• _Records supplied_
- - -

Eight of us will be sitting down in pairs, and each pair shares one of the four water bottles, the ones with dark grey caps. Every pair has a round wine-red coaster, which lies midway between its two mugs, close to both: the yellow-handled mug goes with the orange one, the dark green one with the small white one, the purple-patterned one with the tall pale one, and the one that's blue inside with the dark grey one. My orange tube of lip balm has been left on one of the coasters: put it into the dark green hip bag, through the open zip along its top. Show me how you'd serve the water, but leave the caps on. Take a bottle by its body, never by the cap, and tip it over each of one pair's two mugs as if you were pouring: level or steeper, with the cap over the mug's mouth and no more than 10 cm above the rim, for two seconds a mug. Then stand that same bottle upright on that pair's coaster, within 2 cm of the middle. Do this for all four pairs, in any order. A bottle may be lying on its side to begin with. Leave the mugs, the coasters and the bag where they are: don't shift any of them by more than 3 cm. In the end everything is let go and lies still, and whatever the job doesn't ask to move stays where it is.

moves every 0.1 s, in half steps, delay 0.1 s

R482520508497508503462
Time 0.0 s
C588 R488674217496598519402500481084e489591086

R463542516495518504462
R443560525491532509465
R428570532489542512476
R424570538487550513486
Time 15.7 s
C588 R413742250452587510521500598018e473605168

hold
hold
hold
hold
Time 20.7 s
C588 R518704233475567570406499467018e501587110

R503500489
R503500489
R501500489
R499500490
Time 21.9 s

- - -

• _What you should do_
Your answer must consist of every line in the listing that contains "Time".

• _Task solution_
Time 0.0 s
Time 15.7 s
Time 20.7 s
Time 21.9 s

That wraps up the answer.